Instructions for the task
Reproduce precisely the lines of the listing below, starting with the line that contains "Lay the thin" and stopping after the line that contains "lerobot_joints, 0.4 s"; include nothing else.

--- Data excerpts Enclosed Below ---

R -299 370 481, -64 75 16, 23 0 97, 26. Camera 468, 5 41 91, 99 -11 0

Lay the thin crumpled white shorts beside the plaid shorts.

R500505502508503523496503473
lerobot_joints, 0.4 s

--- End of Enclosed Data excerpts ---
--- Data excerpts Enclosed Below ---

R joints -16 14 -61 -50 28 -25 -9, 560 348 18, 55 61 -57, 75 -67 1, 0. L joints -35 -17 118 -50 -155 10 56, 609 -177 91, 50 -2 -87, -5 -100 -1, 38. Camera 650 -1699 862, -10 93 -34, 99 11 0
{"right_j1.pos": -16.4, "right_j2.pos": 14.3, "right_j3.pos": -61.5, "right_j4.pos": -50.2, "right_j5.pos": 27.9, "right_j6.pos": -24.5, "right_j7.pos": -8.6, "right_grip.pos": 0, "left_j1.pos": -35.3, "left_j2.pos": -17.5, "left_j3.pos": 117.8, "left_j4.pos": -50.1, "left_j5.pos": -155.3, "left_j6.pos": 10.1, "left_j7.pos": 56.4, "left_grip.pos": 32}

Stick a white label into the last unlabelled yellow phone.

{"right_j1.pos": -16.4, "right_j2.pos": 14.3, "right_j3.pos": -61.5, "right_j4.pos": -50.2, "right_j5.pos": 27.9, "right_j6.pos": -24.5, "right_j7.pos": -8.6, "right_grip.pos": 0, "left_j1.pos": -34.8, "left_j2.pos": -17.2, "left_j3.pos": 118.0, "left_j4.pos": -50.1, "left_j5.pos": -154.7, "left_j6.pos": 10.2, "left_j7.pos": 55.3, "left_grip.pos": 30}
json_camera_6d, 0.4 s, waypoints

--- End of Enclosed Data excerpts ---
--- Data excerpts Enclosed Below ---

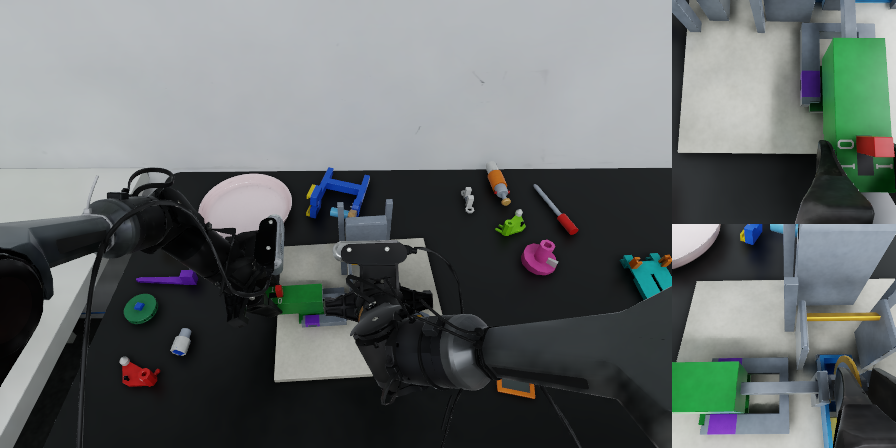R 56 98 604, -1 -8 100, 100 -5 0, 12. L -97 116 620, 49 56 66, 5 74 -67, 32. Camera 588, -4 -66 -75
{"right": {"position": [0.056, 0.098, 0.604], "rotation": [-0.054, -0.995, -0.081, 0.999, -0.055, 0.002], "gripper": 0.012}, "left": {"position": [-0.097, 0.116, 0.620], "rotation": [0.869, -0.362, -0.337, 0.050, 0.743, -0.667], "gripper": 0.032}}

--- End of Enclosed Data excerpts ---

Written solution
Lay the thin crumpled white shorts beside the plaid shorts.

R500505502508503523496503473
lerobot_joints, 0.4 s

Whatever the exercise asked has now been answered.